To see how `filtfilt` does this, recall that
if the *z*-transform of a real sequence *x*(*n*)
is *X*(*z*), the *z*-transform
of the time reversed sequence *x*(*n*)
is *X*(1/*z*). Consider the
processing scheme.

**Image of Anti Causal Zero Phase Filter**

When |*z*| = 1,
that is *z* = *e*^{j}^{ω},
the output reduces to *X*(*e*^{j}^{ω})|*H*(*e*^{j}^{ω})|^{2}.
Given all the samples of the sequence *x*(*n*),
a doubly filtered version of *x* that has zero-phase
distortion is possible.

For example, a 1-second duration signal sampled at 100 Hz, composed of two sinusoidal components at 3 Hz and 40 Hz, is

fs = 100; t = 0:1/fs:1; x = sin(2*pi*t*3)+.25*sin(2*pi*t*40);

Now create a 10-point averaging FIR filter, and filter `x` using
both `filter` and `filtfilt` for
comparison:

b = ones(1,10)/10; % 10 point averaging filter y = filtfilt(b,1,x); % Noncausal filtering yy = filter(b,1,x); % Normal filtering plot(t,x,t,y,'--',t,yy,':')

Both filtered versions eliminate the 40 Hz
sinusoid evident in the original, solid line. The plot also shows
how `filter` and `filtfilt` differ; the dashed (`filtfilt`)
line is in phase with the original 3 Hz sinusoid,
while the dotted (`filter`) line is delayed by about
five samples. Also, the amplitude of the dashed line is smaller due
to the magnitude squared effects of `filtfilt`.

`filtfilt` reduces filter startup transients by carefully
choosing initial conditions, and by prepending onto the input sequence
a short, reflected piece of the input sequence. For best results,
make sure the sequence you are filtering has length at least three
times the filter order and tapers to zero on both edges.

Duality between the time domain and the frequency domain makes it possible to perform any operation in either domain. Usually one domain or the other is more convenient for a particular operation, but you can always accomplish a given operation in either domain.
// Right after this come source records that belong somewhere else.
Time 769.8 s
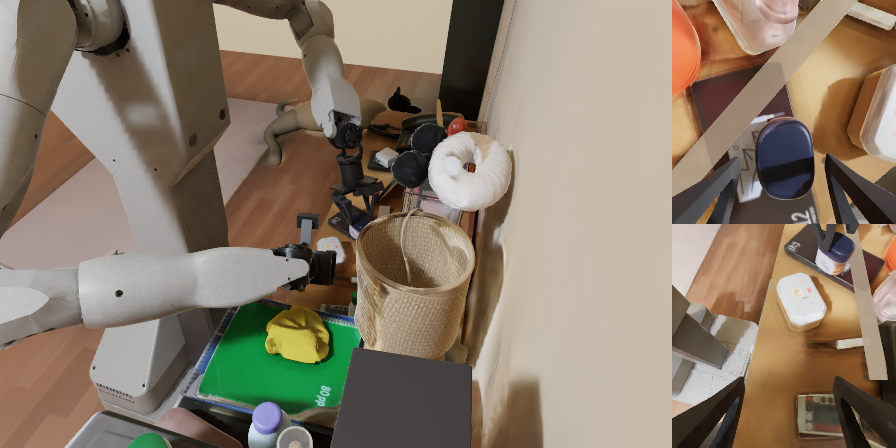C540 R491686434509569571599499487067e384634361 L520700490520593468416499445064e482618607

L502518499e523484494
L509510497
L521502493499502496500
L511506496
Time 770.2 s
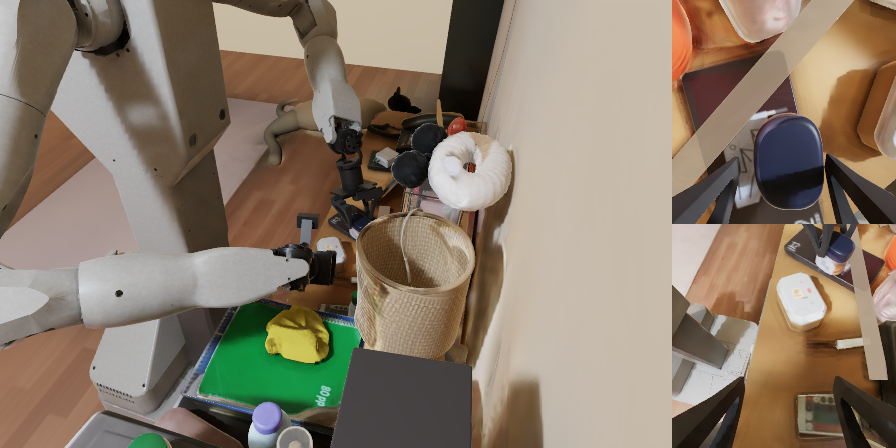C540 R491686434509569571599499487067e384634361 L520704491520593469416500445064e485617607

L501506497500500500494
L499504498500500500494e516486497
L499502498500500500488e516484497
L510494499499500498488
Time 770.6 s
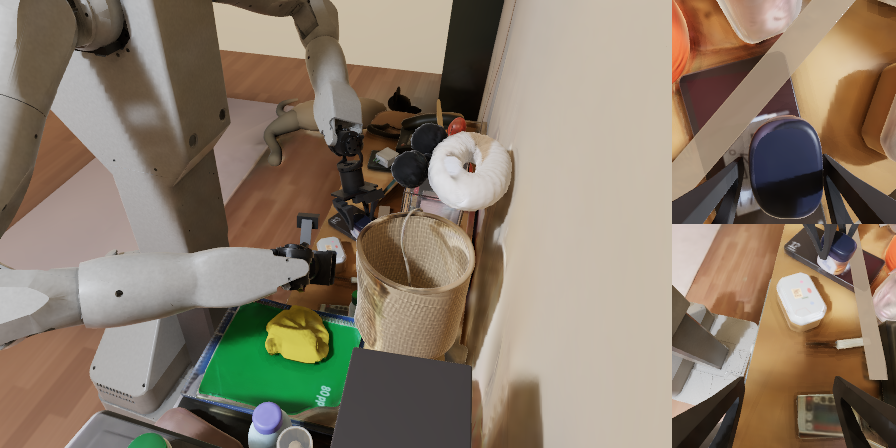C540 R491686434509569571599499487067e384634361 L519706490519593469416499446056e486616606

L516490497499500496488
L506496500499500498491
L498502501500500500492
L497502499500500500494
To implement general IIR filtering in the frequency domain, multiply the discrete Fourier transform (DFT) of the input sequence with the quotient of the DFT of the filter:

n = length(x); y = ifft(fft(x).*fft(b,n)./fft(a,n));

This computes results that are identical to `filter`, but with different startup transients
(edge effects). For long
sequences, this computation is very inefficient because of the large
zero-padded FFT operations on the
filter coefficients, and because the FFT algorithm becomes less efficient
as the number of points `n` increases.

For FIR filters, however, it is possible to break longer sequences into shorter, computationally efficient FFT lengths. The function

y = fftfilt(b,x)

uses the overlap
add method to filter a long sequence with multiple medium-length FFTs.
Its output is equivalent to `filter(b,1,x)`.